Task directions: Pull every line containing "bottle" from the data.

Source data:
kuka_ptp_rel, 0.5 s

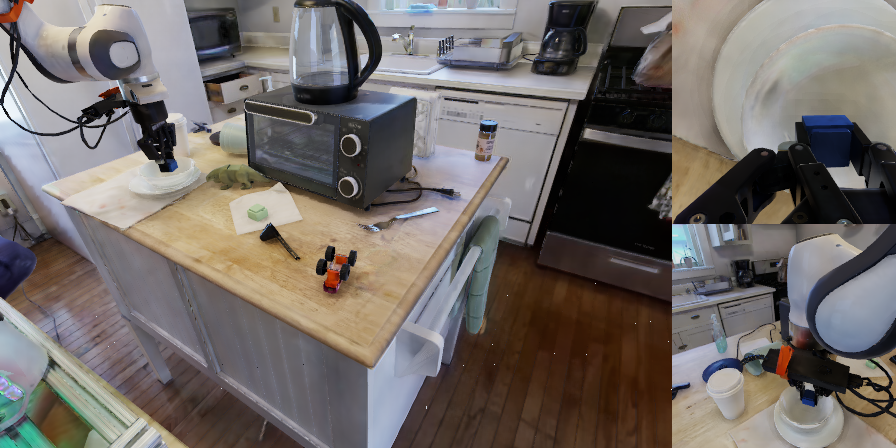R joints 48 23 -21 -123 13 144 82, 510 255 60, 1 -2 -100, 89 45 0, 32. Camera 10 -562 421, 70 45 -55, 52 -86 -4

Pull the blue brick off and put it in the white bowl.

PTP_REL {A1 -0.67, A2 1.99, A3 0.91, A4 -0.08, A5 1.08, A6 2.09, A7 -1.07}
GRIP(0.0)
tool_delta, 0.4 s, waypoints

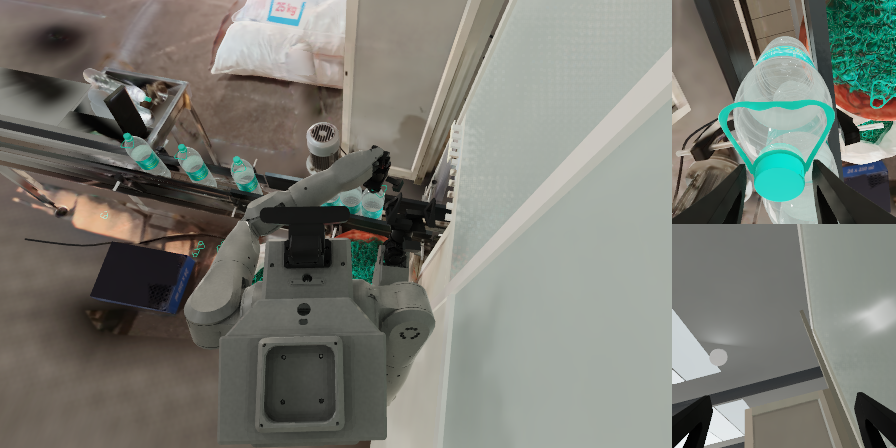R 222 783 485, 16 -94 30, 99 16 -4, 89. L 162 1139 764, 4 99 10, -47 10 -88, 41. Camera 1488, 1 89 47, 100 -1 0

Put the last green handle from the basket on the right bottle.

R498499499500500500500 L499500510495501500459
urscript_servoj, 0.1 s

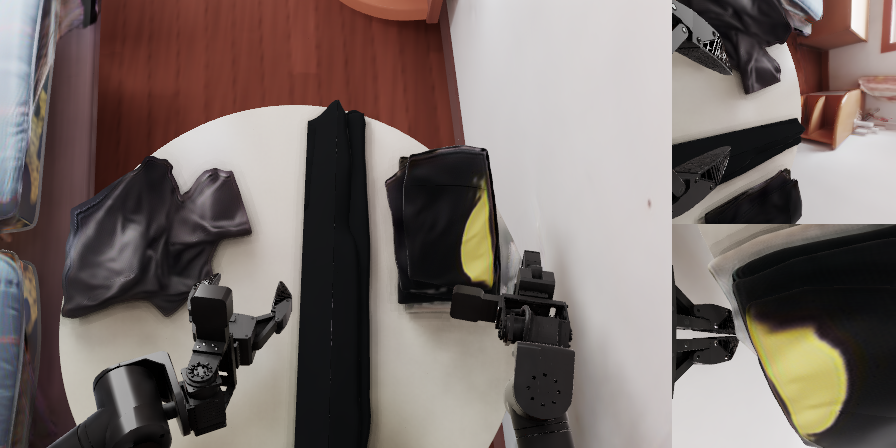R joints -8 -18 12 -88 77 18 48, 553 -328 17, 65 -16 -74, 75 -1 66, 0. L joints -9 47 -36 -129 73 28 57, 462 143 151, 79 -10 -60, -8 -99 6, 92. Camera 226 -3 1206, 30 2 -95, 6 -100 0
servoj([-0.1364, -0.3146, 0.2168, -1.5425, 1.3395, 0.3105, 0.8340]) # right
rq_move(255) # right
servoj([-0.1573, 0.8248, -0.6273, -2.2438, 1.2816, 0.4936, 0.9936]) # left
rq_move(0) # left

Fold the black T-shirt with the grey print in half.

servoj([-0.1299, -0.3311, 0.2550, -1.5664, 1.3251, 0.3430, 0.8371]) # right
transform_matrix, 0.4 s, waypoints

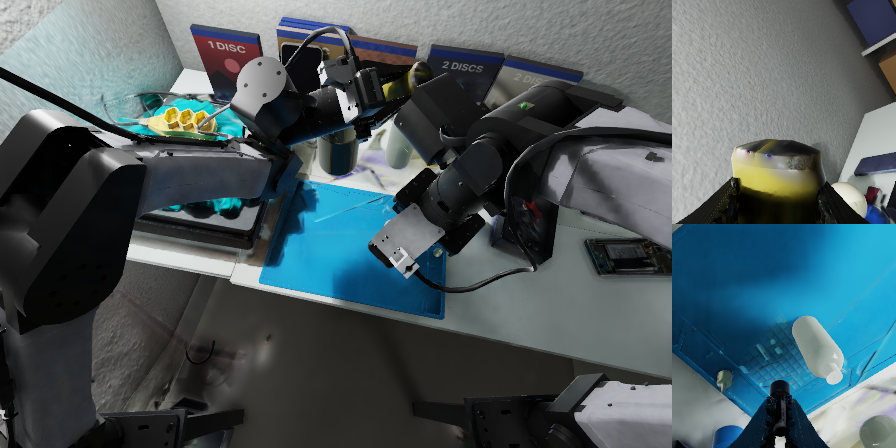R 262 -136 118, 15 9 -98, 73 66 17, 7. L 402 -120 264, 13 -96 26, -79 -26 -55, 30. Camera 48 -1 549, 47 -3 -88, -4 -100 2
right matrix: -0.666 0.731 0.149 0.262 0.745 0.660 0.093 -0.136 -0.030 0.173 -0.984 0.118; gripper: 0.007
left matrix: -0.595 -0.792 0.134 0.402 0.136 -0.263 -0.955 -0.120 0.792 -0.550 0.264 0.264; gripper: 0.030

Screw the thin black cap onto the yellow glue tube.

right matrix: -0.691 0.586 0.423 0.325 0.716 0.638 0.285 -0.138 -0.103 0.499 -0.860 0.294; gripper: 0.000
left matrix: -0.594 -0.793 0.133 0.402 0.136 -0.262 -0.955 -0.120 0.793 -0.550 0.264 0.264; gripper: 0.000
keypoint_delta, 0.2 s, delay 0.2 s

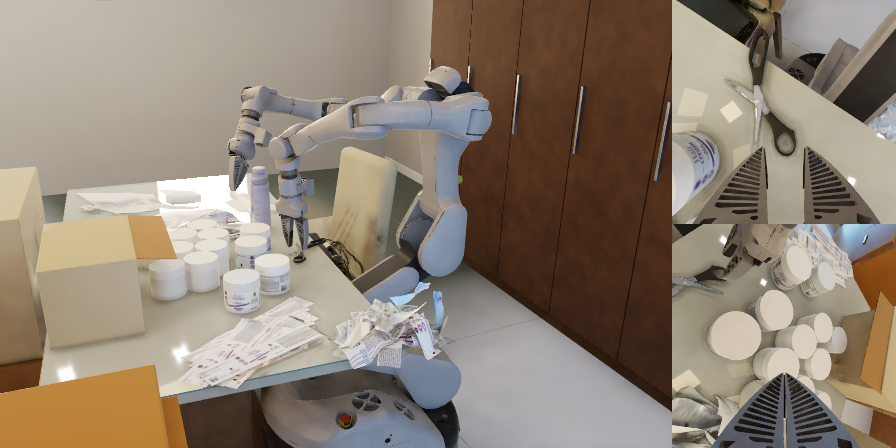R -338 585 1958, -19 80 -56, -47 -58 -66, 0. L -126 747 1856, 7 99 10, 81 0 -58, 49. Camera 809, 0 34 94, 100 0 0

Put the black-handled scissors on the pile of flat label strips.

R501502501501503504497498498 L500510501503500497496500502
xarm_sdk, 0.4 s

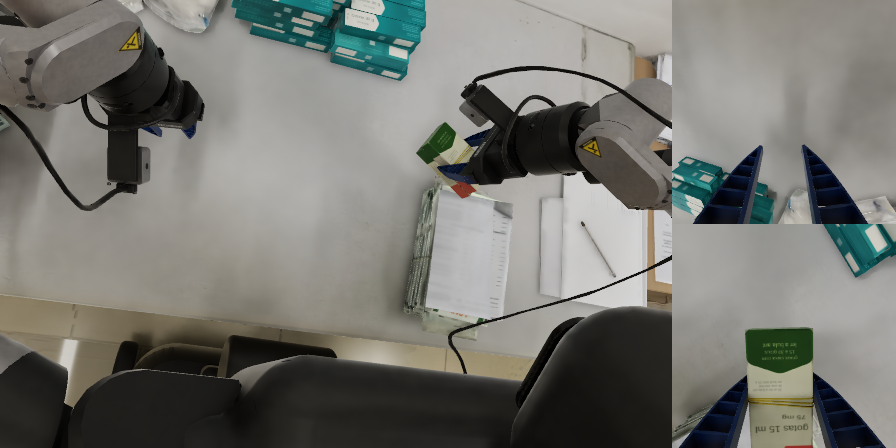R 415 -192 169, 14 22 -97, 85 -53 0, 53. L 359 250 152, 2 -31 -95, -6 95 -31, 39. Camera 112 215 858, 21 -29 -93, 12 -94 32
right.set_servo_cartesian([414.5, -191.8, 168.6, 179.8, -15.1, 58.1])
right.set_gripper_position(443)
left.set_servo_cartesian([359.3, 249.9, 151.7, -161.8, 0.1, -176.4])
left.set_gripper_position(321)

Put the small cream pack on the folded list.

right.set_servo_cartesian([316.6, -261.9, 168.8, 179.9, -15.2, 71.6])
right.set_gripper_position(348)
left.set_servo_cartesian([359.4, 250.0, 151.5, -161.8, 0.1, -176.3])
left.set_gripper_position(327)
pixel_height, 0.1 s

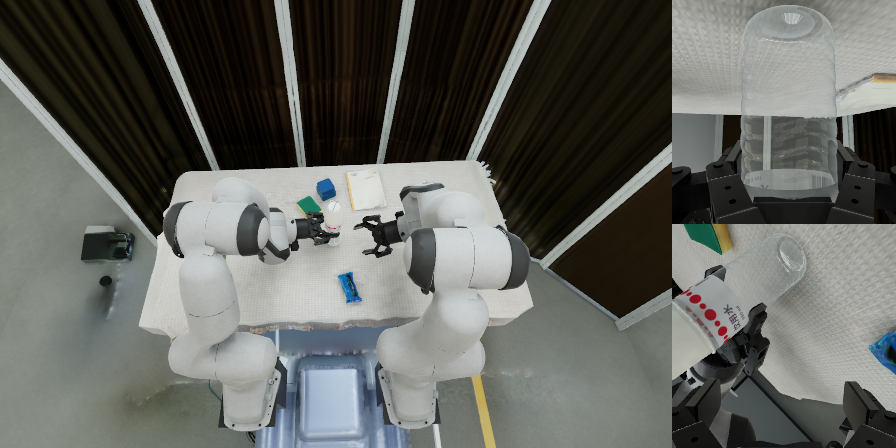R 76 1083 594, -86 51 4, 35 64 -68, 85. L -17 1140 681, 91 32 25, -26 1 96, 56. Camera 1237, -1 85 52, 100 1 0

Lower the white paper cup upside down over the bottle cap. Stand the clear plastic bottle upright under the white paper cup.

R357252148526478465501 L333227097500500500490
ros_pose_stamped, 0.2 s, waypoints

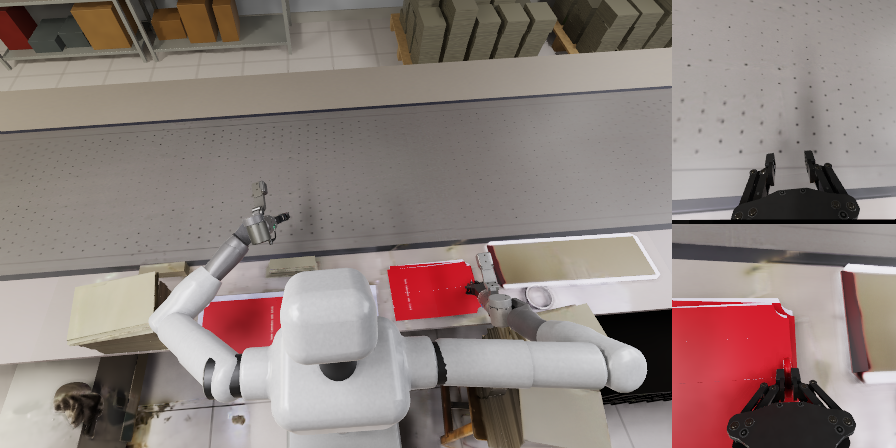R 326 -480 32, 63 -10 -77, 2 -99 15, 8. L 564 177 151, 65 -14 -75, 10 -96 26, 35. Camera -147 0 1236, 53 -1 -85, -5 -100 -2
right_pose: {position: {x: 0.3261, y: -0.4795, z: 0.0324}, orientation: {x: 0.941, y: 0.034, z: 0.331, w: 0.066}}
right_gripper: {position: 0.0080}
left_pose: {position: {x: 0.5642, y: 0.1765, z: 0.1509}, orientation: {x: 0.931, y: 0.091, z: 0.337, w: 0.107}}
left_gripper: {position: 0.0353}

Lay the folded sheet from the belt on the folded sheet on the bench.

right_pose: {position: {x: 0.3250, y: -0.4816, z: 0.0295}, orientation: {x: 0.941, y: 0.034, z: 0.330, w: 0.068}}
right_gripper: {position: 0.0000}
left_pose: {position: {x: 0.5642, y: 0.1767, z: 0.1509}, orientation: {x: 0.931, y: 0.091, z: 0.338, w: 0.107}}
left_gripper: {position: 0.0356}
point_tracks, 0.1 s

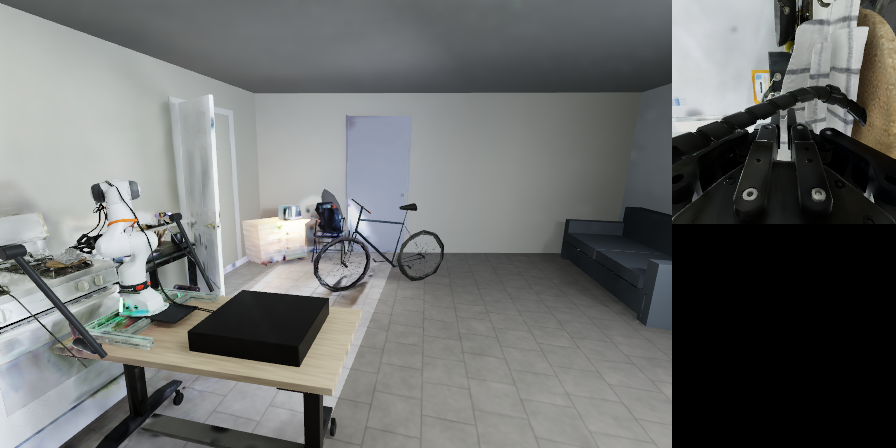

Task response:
Put the last green handle from the basket on the right bottle.
Lower the white paper cup upside down over the bottle cap. Stand the clear plastic bottle upright under the white paper cup.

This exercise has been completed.